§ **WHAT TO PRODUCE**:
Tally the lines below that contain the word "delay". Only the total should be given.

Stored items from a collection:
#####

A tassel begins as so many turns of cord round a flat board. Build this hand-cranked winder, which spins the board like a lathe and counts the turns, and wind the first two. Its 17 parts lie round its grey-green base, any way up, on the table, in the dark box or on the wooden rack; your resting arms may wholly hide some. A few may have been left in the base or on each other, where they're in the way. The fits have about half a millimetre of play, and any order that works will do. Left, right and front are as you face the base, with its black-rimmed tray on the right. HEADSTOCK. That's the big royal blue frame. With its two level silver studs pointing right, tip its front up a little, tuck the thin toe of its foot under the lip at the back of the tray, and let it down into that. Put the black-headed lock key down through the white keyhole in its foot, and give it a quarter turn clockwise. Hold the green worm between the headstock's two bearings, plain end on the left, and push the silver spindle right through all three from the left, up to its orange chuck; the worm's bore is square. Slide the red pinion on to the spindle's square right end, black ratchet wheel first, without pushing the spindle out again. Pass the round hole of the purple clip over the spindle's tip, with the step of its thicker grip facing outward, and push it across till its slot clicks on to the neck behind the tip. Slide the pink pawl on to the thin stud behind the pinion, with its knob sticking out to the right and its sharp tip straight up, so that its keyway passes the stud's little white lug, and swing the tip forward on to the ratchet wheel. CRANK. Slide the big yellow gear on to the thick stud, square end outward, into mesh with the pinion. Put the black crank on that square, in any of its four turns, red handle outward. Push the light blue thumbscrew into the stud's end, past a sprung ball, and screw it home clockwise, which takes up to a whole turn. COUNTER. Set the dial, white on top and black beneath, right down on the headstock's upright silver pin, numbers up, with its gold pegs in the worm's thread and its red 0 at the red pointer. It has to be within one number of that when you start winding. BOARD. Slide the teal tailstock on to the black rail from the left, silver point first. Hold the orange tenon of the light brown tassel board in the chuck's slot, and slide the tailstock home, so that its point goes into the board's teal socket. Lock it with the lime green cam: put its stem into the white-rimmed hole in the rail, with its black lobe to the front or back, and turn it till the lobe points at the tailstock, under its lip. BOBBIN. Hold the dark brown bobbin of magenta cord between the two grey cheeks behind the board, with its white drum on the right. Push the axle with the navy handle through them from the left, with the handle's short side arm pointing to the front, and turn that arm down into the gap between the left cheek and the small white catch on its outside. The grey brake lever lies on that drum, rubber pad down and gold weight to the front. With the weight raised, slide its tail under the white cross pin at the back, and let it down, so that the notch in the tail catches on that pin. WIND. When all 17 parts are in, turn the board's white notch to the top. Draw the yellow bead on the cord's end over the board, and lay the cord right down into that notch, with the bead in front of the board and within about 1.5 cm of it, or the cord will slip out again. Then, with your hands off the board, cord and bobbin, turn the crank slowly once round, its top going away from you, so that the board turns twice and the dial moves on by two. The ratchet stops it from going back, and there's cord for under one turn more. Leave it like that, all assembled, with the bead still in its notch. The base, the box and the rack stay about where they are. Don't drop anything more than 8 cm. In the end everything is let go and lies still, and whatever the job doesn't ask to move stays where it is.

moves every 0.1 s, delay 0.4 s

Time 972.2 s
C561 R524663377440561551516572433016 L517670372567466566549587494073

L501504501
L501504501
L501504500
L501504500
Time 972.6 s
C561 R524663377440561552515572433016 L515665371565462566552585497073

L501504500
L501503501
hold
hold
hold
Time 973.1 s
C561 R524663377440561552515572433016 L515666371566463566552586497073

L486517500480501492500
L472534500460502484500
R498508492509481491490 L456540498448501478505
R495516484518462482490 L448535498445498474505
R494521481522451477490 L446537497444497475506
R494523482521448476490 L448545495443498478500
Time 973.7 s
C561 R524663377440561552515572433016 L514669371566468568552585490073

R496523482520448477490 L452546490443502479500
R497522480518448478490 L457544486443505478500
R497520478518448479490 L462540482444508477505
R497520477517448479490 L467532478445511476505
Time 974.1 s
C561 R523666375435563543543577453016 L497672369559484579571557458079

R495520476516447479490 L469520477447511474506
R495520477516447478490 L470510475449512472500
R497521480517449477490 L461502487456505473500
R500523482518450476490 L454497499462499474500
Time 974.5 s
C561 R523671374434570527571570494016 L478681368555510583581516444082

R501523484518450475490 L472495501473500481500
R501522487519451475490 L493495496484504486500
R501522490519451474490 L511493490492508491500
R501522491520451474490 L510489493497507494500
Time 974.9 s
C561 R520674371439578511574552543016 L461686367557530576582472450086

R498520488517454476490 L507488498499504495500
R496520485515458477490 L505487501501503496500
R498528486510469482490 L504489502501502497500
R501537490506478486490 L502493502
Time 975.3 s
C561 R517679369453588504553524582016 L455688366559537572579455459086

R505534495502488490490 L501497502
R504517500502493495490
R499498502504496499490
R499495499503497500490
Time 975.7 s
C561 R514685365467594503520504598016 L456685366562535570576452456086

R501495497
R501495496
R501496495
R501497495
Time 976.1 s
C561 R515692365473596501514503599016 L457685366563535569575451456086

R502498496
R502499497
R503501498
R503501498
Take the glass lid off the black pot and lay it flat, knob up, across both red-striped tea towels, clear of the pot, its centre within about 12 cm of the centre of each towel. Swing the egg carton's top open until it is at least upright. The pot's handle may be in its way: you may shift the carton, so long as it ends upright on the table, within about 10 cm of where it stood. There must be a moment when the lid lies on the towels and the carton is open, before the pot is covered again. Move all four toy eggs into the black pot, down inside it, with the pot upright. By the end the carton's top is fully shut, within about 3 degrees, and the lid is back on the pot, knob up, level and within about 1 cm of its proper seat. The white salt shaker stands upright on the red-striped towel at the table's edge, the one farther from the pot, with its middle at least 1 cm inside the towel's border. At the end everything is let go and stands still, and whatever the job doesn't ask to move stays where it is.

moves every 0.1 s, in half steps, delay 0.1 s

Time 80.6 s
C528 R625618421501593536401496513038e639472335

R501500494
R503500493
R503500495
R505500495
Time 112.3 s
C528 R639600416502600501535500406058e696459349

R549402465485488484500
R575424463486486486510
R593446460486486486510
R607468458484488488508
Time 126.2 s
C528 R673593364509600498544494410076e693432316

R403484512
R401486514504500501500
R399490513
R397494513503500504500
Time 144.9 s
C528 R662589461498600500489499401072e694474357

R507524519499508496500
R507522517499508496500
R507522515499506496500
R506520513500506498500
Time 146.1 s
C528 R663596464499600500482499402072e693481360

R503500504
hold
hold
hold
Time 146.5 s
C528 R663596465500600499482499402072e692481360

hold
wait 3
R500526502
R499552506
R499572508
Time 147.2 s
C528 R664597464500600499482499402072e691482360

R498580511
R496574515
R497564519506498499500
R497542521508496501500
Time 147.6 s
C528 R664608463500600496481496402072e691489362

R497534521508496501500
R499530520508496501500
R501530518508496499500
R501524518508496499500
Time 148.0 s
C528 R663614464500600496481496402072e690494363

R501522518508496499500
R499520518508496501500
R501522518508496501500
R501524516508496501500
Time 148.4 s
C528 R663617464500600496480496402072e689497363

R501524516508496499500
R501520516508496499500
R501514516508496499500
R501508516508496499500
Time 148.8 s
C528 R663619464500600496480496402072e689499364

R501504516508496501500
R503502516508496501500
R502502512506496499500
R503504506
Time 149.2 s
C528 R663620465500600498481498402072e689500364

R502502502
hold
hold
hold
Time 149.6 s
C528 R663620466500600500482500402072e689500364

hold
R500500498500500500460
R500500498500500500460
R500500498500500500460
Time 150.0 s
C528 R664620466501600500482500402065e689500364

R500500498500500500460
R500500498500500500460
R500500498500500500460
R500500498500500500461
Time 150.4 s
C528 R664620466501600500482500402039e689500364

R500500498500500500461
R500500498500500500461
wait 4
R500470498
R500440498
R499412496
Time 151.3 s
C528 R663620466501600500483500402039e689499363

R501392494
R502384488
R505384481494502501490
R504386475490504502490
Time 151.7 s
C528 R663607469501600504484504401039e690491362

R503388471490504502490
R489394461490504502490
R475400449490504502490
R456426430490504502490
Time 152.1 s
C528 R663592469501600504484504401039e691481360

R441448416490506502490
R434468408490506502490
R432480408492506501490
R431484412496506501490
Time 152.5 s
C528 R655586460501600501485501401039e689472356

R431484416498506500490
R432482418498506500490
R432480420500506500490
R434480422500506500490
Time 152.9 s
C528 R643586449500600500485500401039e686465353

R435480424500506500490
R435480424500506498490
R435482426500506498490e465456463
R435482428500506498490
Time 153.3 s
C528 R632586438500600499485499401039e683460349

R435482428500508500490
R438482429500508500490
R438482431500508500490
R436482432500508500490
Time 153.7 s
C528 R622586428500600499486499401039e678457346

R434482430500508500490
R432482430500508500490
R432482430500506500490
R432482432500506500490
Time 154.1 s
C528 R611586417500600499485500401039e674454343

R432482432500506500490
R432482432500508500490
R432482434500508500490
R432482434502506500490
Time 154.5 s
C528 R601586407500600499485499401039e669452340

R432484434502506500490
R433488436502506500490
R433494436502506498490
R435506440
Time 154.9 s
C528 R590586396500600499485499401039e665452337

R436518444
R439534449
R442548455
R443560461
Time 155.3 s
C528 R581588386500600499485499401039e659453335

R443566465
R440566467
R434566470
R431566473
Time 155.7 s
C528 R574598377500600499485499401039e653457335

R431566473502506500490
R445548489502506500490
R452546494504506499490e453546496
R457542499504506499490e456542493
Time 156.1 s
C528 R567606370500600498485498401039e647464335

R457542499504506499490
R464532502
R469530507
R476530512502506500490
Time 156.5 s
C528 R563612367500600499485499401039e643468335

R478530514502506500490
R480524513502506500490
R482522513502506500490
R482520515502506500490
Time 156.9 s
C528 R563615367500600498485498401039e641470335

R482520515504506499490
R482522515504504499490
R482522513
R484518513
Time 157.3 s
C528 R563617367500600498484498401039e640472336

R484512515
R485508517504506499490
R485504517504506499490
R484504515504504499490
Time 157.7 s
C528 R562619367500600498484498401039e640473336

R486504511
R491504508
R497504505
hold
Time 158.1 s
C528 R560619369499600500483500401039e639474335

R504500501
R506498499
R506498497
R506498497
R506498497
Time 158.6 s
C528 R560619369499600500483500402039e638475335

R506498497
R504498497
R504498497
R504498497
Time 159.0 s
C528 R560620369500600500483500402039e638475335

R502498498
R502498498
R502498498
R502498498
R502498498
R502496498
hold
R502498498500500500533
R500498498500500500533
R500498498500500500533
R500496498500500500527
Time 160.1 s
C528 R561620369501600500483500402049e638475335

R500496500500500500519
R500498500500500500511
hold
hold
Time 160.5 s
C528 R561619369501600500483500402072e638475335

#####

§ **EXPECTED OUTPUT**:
2